My last one was left half done, I expect the same fate awaits this!

01 White Dog (Fehér isten), 2014
A strange Hungarian movie, which starts off quite realist but escalates in unusual ways. It follows a young teen girl, Lilli, whose relationship with her pet dog Hagen is undermined by her unfriendly, estranged parents (problematic adults proving nigh universal here). Girl and dog are separated and the story continues, but the film spends at least an equal amount of time on the dog's story - and it's quite a performance, easily able to hold the viewer's attention. The animal action never feels staged, exactly, but not exactly naturalistic either, especially when things go way off the deep end. The film has a home-made quality at times, or better to say that some of the shooting/editing used to get around elements of violence feels a bit old-fashioned; but the final scene is pretty powerful stuff, and the final shot... strange.

02 Paddington
I'd only heard good things, and the appearance of a sequel with an equal reputation pushed me into risking a warmed heart. A joy from start to finish (and I loved that author Michael Bond got a fleeting cameo and a tip of the hat from his creation).

03 Brawl at Cell Block 99
After I watched Bone Tomahawk, probably about a year ago, I found myself wondering if writer-director S. Craig Zahler felt some kind of personal grudge against that part of the human anatomy I've best heard referred to as "the chin-rest". Having now seen Brawl on Cell Block 99 as well, I've come to the conclusion that I was wrong: it's heads he's got the problem with... In every way a crunching bit of crime-and-then-prison drama, though "drama" doesn't really cut it. It all gets a bit medieval (as do the prison sets, with a definite slide from the modern to the old school to the grimly Gothic visually underlining an impassive Vince Vaughn's progressive imperilment). Grit your teeth and enjoy.

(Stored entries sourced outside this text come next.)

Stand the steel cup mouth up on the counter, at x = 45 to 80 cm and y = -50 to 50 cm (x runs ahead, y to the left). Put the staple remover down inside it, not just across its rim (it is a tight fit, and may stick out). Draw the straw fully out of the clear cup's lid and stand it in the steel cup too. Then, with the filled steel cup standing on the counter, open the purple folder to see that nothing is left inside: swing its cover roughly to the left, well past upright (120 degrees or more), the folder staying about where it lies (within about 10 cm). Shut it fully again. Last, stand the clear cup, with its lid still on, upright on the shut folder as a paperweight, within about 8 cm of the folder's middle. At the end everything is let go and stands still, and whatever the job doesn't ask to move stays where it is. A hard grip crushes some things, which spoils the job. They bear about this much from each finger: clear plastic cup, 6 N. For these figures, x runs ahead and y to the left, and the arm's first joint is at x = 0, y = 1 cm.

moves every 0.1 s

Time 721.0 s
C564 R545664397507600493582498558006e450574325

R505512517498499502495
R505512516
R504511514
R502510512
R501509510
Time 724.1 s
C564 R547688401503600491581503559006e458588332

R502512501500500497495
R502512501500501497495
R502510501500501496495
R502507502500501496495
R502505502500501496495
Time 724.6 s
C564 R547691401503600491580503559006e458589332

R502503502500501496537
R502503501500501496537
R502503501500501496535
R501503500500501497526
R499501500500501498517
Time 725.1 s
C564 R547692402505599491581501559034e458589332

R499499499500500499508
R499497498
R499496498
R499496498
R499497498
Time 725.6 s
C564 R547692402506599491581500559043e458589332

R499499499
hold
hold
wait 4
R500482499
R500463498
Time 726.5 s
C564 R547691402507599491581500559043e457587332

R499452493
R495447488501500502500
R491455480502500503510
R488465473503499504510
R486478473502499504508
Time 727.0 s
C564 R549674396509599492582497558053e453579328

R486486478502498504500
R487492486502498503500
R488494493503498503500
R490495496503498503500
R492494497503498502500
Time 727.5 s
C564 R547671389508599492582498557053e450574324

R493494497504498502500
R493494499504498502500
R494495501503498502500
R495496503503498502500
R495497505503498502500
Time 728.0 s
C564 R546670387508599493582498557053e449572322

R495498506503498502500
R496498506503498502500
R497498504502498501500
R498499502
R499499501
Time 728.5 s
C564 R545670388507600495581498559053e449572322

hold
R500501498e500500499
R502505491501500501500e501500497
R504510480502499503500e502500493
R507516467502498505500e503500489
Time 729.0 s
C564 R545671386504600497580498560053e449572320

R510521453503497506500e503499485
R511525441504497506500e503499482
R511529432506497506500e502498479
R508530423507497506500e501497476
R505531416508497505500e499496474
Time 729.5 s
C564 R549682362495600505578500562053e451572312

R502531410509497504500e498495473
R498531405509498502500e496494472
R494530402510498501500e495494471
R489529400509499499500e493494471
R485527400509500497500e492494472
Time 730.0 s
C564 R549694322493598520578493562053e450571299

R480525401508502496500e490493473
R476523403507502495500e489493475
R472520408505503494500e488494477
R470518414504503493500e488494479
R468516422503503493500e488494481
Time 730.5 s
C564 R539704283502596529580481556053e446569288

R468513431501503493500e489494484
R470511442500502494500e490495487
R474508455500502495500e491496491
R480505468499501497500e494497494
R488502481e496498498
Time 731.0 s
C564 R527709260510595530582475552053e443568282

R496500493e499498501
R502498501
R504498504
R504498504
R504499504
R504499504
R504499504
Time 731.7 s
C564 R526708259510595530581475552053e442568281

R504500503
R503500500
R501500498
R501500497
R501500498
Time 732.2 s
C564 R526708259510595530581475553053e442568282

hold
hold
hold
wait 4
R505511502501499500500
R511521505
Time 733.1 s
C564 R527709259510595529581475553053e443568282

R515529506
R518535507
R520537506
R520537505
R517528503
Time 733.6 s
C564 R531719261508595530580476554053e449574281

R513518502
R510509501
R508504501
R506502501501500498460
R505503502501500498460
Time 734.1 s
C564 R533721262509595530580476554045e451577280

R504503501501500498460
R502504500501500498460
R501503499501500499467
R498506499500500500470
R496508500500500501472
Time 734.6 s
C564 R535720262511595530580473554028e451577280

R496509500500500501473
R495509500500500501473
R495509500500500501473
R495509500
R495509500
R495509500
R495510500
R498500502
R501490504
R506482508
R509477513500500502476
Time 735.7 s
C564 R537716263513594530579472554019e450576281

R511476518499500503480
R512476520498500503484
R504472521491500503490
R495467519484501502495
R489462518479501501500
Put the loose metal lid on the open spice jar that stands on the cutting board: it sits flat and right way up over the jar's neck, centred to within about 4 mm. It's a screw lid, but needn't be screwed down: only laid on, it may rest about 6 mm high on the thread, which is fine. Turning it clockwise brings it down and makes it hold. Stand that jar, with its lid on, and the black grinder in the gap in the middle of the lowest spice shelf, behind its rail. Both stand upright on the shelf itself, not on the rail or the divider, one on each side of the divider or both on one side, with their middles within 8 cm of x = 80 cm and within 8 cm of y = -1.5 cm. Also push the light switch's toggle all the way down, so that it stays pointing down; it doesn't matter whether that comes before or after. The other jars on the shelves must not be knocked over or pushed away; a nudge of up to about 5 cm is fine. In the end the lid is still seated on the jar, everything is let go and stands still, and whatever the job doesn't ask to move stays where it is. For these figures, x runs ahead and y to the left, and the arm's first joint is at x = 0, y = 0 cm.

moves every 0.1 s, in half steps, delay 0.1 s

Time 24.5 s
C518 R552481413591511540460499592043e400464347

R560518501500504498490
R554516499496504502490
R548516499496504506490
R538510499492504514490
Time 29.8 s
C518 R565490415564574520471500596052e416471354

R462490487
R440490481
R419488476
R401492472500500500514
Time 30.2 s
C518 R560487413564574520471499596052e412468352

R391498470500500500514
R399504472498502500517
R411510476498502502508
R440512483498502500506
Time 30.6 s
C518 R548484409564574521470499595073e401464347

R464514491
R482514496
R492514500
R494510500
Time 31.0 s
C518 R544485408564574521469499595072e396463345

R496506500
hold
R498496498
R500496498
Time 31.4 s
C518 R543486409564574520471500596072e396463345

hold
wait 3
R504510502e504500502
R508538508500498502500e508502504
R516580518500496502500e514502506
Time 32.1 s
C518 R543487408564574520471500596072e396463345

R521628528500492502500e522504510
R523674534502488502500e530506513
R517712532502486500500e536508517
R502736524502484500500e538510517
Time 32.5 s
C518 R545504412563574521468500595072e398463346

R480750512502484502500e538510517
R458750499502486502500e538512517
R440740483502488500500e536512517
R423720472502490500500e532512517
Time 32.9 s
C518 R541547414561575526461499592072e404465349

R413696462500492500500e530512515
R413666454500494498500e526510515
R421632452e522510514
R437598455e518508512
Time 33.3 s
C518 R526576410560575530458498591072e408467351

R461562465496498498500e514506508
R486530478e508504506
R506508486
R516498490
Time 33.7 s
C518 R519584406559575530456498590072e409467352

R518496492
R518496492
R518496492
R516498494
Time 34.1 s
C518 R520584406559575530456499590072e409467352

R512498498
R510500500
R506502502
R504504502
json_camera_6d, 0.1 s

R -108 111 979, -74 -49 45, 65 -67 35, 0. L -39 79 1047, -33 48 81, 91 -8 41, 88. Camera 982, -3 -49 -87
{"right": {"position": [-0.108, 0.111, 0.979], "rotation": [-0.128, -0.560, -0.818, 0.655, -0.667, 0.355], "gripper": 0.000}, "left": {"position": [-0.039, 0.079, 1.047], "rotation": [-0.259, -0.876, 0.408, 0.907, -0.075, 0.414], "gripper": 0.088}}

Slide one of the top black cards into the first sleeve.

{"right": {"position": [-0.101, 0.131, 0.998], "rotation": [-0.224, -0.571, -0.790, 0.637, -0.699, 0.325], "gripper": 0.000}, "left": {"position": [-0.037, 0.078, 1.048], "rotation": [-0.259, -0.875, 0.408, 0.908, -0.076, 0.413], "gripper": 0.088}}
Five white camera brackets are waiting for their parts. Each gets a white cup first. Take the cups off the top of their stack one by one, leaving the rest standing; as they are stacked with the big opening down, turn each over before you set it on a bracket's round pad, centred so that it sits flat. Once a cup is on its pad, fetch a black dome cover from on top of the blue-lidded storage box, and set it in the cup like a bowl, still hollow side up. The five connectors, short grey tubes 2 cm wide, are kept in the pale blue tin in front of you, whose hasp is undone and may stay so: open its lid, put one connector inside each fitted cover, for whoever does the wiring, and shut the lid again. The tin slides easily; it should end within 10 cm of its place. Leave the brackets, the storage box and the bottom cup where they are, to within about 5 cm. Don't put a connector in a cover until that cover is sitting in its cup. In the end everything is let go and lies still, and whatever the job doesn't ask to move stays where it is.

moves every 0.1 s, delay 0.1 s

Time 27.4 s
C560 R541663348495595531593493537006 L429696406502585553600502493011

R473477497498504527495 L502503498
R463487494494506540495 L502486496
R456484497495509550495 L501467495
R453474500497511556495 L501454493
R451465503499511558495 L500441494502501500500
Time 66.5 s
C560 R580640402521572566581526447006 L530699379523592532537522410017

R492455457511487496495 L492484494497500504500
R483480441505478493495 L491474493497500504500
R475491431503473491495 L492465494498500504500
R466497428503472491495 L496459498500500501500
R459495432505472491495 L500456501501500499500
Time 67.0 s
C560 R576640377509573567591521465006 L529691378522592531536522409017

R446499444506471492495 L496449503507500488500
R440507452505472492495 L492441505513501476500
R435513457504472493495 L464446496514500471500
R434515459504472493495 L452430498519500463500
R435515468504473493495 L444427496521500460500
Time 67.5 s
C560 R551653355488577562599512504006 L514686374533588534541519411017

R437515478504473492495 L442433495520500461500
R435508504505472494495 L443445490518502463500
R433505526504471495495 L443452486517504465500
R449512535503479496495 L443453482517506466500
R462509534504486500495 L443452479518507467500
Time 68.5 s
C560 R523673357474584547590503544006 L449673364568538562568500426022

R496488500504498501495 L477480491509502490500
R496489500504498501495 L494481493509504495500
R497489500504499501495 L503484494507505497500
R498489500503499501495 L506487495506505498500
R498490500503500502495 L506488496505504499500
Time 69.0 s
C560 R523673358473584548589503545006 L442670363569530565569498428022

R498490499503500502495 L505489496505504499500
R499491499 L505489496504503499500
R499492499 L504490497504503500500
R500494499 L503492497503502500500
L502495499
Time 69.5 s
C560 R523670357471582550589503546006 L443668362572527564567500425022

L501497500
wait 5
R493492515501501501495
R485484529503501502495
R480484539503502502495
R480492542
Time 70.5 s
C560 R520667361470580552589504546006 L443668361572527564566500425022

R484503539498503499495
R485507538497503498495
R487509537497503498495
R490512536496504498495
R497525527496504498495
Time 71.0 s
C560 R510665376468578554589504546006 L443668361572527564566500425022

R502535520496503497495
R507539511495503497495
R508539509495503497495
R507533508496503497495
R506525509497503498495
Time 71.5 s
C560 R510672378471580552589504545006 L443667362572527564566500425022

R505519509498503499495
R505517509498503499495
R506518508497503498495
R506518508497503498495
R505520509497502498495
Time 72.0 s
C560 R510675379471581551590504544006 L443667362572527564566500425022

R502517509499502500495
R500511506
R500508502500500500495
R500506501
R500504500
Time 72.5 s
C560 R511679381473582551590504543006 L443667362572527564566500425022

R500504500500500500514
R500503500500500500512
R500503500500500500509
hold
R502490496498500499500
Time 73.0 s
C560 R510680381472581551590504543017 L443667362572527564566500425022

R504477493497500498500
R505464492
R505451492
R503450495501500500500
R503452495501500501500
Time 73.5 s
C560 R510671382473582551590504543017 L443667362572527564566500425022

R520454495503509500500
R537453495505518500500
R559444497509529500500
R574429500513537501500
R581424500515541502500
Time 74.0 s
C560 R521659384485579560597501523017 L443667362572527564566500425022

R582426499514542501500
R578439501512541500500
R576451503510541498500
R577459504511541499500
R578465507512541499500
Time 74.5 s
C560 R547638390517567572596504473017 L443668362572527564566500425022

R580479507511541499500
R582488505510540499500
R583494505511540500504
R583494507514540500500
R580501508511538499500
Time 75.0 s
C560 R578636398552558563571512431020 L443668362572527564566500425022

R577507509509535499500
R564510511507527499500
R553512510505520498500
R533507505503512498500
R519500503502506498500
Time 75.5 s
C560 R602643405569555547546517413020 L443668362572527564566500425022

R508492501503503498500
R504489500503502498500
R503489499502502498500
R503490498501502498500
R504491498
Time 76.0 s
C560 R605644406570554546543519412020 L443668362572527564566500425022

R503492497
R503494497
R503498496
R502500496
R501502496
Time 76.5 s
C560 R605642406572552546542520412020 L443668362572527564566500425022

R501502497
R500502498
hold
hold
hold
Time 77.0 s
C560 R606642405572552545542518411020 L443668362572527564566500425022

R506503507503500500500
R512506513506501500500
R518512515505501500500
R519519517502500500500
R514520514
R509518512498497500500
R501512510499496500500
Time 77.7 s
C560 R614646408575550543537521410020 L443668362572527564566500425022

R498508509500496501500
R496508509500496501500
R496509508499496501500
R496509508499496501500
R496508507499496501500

04 Star Wars: The Last Jedi
It was pretty good. I admire the scope, and yet I feel like these films try to juggle too many things and suffer from bloat in a way that the original trilogy didn't; and that sense of over-reach is, sadly, balanced by under-reach in terms of dialogue - in this vast universe, it seems there are only so many familiar-flavoured soundbites through which galaxy-spanning drama can be played out. I don't think they are doing for the culture what the originals did; maybe that's not possible any more, but I suspect there's a next-level pop-scifi narrative overdue (but it won't be a remake/reboot, and it won't be a Marvel).

05 The Levelling
Sombre UK drama, but well-written, directed and played throughout.

06 Ma vie de Courgette (My Life as a Courgette)
A beautiful little animated film, following a small French boy who is sent to a foster home after his mother's death. Difficult subject matter is handled frankly and simply, and the result is a sweet, funny tear-jerker, really wonderfully done.

07 The Florida Project
Set in the shadow of Disney World, The Florida Project is America-gritty with a healthy dose of humour. It follows, mainly, the daily lives of a handful of kids from various families semi-permanently living in a row of run-down motels just the other side of the wall from every child's dream holiday. This side of that wall includes sub-minimum-wage employment or worse, and in the case of the children no education except for what they make for themselves or gleam from the often questionable behaviour of the adults around. It melds an almost documentary air with some great juvenile performances, and the adults (led by Willem Defoe) get it all right too.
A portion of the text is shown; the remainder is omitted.